Merging emotion, feelings, sensation and comfort is something the exhibition does really well. German and Turkish artist Ozlem Altin welcomes the viewer into the space with the large-scale mixed media work Untitled (alignment, blessing), documenting the late stage of pregnancy into childbirth. Unlike the doula role of other works, Altin’s piece is a creative documentation of her experience supporting a close friend through childbirth. The outsider perspective is intriguing in its position of proximity, intimacy, and distance. There is no professional insight, no personal experience of giving birth, just the visual and creative remnants of the emotional support that the artist has provided to her friend. Friendship is something that is increasingly hard to define and elaborate upon in the times we are living through, but Altin has shown how strongly this kind of platonic support is needed through life’s most significant milestones. This seems obvious, but society’s focus on financial gain and romantic relationships often leaves people floundering on the importance of friendship in adulthood.

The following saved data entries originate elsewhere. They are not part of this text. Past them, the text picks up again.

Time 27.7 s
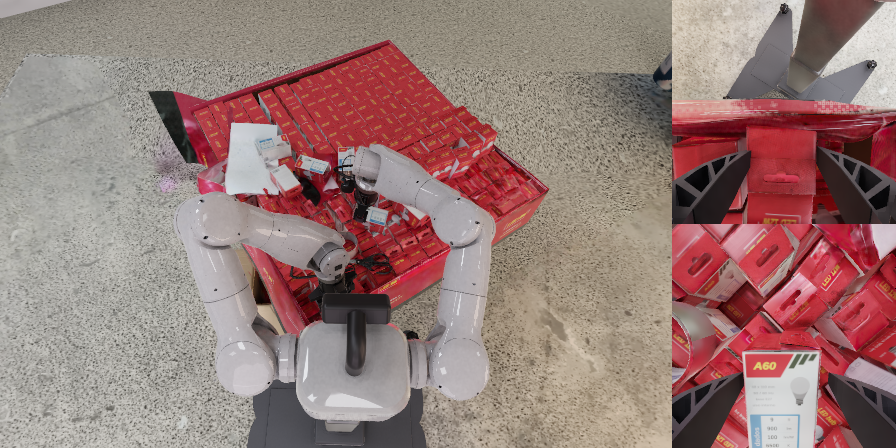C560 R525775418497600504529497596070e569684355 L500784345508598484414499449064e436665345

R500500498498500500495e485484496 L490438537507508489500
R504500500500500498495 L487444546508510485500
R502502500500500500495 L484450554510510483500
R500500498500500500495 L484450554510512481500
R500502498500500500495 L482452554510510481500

Finnegan Shannon, Wooden bench, 2018. Bench design and production: Aito (Jakob Posch and Elena Cooke). Courtesy of the artist and Deborah Schamoni.

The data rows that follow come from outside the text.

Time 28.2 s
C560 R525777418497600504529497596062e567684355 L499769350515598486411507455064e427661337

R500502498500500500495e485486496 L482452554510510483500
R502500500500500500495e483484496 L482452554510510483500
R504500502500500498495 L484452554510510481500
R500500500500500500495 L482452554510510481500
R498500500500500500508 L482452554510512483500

We really need to talk about New York-based artist Finnegan Shannon, whose wooden bench sculpture as part of their ongoing series, Do you want us here or not, highlights the ableist conditions prevalent in public spaces. A simplicity that draws the right amount of attention to fatigue in everyday life for those that experience it. Emily Watlington wrote for Artnews that Shannon’s work puts institutional repair into practice, rather than mere ‘critique’. Practical and straight to the solution, all the while filled with a practice fuelled by care for oneself and others. Perfection.

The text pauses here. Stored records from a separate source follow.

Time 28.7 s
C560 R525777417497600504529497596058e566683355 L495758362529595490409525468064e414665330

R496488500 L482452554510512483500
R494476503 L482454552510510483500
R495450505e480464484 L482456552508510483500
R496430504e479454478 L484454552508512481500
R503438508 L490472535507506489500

In a world that is largely in (ableist) denial about the social, medical, and material changes brought about by the pandemic, which now had its nascent stage half a decade ago, Holding Space reinforces the need to maintain (consensual!) physical connections with each other. This is not at all in reference to romantic love or sex, instead reminding us that we are profoundly reliant upon mutual support and space for listening and caring for one another. It is more organised than it seems, however; Hughes’ doula (although depicted by an actor, is representative of real work) is fully prepared for the work they need to do. Their professionalism, supplies, and particular personality traits make them an optimal comforter of a person at the last stages of life, and their loved ones beginning the journey of grief. Similarly, Altin’s emotional labour of supporting a friend through childbirth was not something she decided to do on the day; the groundwork of love and support is a life’s work, but should not be perceived as laborious. Shannon’s piece, and ongoing body of work, has likely been catalysed by repeated frustrations at accessibility issues in public and institutional spaces. The groundwork of these acts of care have to be planted thoughtfully and with intention. Some may still scoff at the term ‘holding space’, now that it has been misappropriated and pilloried in popular culture, but without producing (at times basic) care for each other, we resign ourselves to standing by and watching as time and lives slip through our fingers.

[1] https://hivdoula.work/

Holding Space, a group exhibition. 13 March - 26 April 2025. Kunsthalle Exnergasse, Vienna. wuk.at/kunsthalle-exnergasse

With thanks to Painting Diary who hosted me as Writer in Residence in April 2025 in Vienna, which enabled me to visit incredible exhibitions such as that at Kunsthalle Exnergasse.